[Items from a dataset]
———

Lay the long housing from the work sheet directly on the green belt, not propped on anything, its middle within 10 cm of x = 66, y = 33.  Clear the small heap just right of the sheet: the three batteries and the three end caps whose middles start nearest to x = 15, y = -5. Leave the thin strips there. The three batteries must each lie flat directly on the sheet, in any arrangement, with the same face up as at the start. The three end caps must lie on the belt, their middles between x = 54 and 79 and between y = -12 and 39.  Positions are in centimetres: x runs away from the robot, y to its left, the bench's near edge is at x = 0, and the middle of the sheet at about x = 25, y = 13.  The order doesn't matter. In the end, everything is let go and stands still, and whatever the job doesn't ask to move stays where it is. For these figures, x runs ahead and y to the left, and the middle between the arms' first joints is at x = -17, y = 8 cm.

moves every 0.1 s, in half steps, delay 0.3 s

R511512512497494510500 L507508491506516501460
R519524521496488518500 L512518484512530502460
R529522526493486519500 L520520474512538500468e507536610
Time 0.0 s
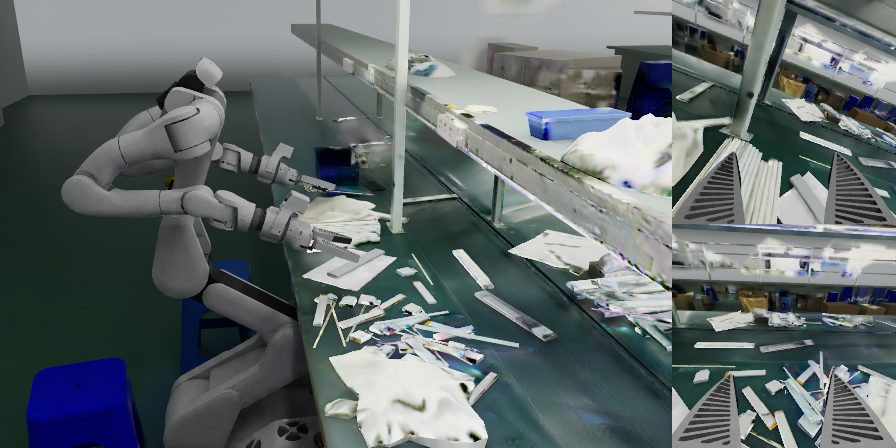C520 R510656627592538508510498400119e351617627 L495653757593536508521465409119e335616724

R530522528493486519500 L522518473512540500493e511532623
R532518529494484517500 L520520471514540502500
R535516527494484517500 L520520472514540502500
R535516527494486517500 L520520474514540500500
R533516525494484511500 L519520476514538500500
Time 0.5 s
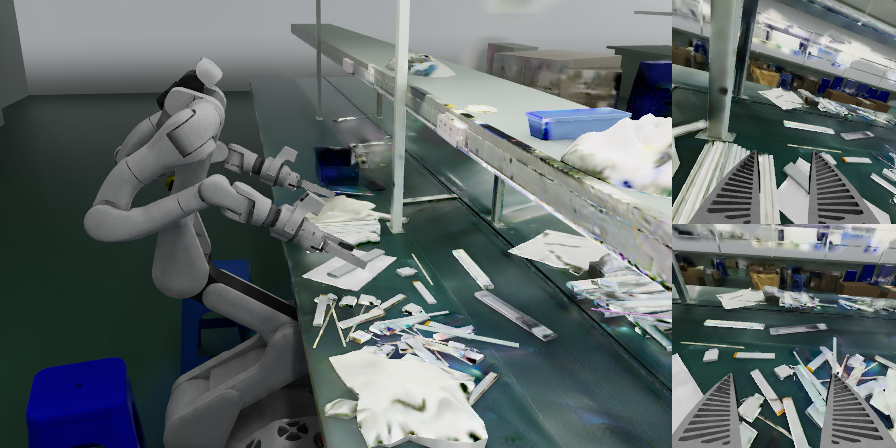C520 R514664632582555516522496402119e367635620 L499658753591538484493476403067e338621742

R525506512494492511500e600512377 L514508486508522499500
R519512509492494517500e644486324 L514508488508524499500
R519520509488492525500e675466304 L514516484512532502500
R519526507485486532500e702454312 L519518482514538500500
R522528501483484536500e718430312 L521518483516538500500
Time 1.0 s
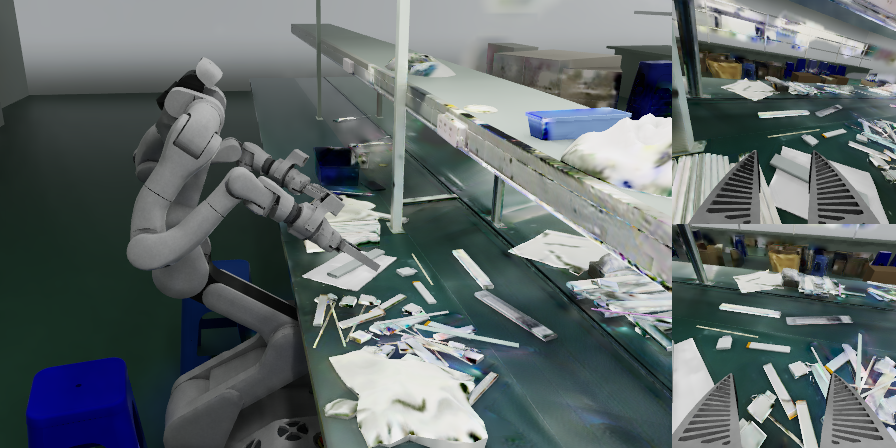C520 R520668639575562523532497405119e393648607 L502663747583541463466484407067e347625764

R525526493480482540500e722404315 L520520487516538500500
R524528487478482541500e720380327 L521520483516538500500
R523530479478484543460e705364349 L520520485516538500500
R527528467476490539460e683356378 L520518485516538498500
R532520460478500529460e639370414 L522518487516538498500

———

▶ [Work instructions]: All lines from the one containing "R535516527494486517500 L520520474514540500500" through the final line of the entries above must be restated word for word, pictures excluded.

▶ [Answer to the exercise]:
R535516527494486517500 L520520474514540500500
R533516525494484511500 L519520476514538500500
Time 0.5 s
C520 R514664632582555516522496402119e367635620 L499658753591538484493476403067e338621742

R525506512494492511500e600512377 L514508486508522499500
R519512509492494517500e644486324 L514508488508524499500
R519520509488492525500e675466304 L514516484512532502500
R519526507485486532500e702454312 L519518482514538500500
R522528501483484536500e718430312 L521518483516538500500
Time 1.0 s
C520 R520668639575562523532497405119e393648607 L502663747583541463466484407067e347625764

R525526493480482540500e722404315 L520520487516538500500
R524528487478482541500e720380327 L521520483516538500500
R523530479478484543460e705364349 L520520485516538500500
R527528467476490539460e683356378 L520518485516538498500
R532520460478500529460e639370414 L522518487516538498500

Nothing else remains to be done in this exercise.